Just mainly because the bubble hasn’t popped but doesn’t mean that the bubble is not real. In the report Separating Reality from Fiction to DesignEffective Inclusionary Housing Applications ,” I critique the analysis on the impacts of inclusionary zoning policies and discovered that the most extremely regarded empirical studies show that these programs can generate inexpensive housing and do not lead to substantial declines in all round housing production or to increases in marketplace-price prices.
Housing co-ops need to abide by the Fair Housing Act and cannot discriminate based on age, sex, race, sexual orientation or religion ( -vs-co-ops-whats-the-difference/2013/04/25/f673e29c-a5e6-11e2-b029-8fb7e977ef71_story.html ).
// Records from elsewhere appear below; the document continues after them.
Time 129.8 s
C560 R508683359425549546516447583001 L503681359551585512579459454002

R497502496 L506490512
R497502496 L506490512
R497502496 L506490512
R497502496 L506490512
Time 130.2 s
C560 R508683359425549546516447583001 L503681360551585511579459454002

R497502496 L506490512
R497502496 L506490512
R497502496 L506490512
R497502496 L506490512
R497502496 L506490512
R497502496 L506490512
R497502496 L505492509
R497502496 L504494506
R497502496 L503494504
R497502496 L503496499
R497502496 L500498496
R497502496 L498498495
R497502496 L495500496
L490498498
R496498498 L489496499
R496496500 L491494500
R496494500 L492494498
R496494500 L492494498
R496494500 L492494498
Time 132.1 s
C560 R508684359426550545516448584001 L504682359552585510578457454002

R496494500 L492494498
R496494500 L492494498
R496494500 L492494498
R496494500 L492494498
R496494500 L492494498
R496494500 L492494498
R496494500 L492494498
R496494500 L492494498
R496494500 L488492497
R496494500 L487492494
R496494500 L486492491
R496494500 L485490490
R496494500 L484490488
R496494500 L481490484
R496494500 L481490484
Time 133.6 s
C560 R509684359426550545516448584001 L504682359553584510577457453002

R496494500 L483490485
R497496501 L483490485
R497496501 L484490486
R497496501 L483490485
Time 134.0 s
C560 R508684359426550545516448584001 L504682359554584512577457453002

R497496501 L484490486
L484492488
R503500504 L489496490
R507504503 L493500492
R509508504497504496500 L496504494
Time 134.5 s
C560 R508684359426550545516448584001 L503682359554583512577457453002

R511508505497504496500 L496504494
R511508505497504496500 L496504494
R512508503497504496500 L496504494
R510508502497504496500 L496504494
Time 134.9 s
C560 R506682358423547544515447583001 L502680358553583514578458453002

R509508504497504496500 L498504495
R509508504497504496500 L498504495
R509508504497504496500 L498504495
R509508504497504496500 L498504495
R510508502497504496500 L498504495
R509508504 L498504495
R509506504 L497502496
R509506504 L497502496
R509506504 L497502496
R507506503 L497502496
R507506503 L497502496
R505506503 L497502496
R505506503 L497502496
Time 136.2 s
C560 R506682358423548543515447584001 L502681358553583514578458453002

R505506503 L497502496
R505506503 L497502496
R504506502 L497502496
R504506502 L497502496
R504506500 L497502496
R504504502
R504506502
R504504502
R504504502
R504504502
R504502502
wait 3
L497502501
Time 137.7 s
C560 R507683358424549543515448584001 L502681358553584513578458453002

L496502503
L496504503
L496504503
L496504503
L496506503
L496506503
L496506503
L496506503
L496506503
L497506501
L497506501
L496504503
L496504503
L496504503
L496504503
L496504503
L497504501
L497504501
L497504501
Applicants can only be rejected based upon financial criteria and an unwillingness to abide by the cooperative’s rules and regulations.
Outdoors of the housing realm, partnership with the U.K. has led to initiation of Social Effect Financing (also identified as Social Effect Bonds and Spend for Results) in the U.S. For additional information, check out the Urban Institute’s Pay for Achievement portal Click here for a recording of the event, the witness list and the witnesses’ full testimony.
Last week I attended a hearing held by the Home Financial Solutions Subcommittee on Housing and Insurance coverage, The Future of Housing in America: A Comparison of the United Kingdom and United States Models for Reasonably priced Housing” Members of the subcommittee heard testimony from lots of distinguished panelists like Thomas Bledsoe of the Housing Partnership Network and Rick Gentry of the San Diego Housing Commission, both NHC members.
Second, as Dr. Susan J. Popkin of the Urban Institute pointed out in her testimony, the U.K. does not have the similar legacy of institutionalized racial segregation and discrimination that resulted in so much of the U.S.’s federally subsidized housing stock getting positioned in predominantly minority, chronically disadvantaged, higher-crime neighborhoods.